The ANCTool is an executable Java application that can be executed on most operating system by double clicking on the jar file. However, it is recommended that the jar file be started from the command line with the following command:
java -Xmx500M -jar ANCTool-x.y.z-jar.jar
Where x.y.z is the version number (i.e. 1.2.6). The -Xmx500M option increases the amount of memory Java will make available to the ANC Tool. If the ANC Tool appears to hang or quits abruptly run the jar file from the command line and increase the memory size.
The first time you run the ANC Tool you will be asked to select the ANC home directory. This is the root directory of your ANC installation and should include (at least) the ANC's data directory.
Additional information on using the ANC Tool can be found here.
Back to the top.
With the xces-parser package programmers and tool developers have an easy method to use the ANC files with existing XML tools. For example, the ANCTool above is simply a front end for the xces-parser that uses different org.sax.helpers.DefaultHandler implementations to achieve the desired output.

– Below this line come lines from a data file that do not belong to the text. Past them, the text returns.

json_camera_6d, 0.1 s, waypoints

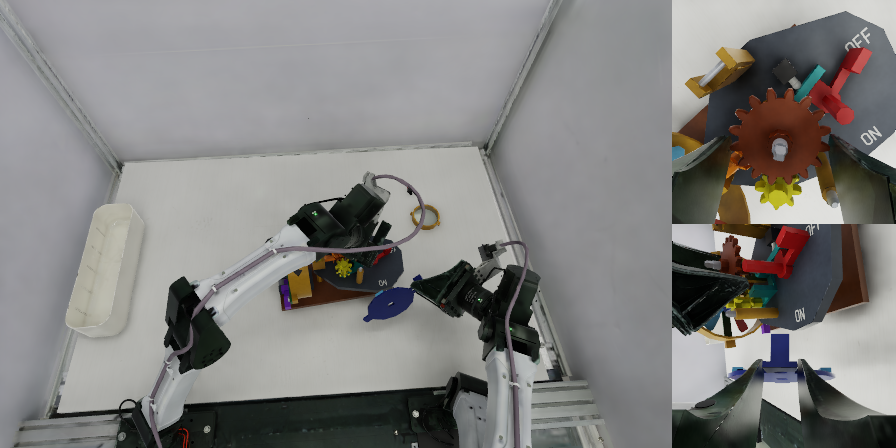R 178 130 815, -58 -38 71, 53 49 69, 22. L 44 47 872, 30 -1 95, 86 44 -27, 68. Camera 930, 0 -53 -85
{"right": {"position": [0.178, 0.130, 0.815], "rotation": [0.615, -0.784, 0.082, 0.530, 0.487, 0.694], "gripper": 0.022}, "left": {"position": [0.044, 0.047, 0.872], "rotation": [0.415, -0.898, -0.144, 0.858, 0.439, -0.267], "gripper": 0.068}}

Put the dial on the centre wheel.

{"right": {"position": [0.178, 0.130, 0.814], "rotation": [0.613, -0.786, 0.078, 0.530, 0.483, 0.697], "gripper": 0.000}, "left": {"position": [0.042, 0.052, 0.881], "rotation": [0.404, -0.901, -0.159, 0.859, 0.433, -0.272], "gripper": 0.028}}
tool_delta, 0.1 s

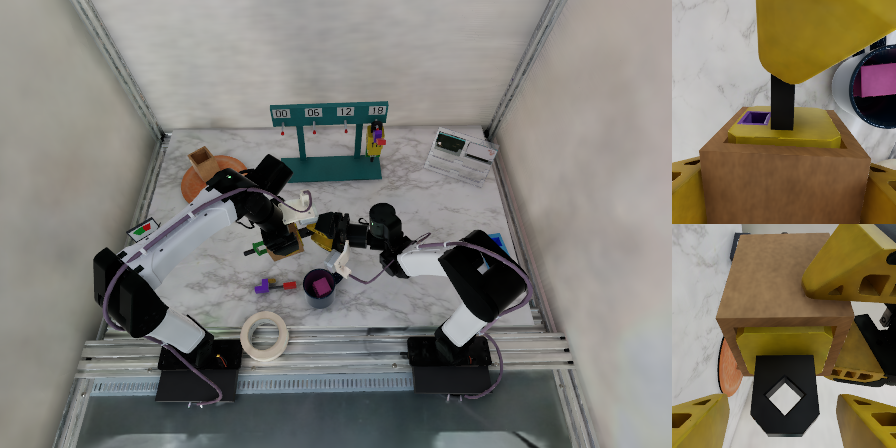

The classes in the Java package org.xces.standoff.parsers implement (most of) the SAXParserFactory, SAXParser, and XMLReader interfaces to permit SAX aware applications to process ANC documents with standoff annotations as if they were XML files; there is no need to preprocess the ANC into XML ahead of time. For example, the parser can be used with Saxon to apply XSLT stylesheets directly to an ANC document with standoff annoations.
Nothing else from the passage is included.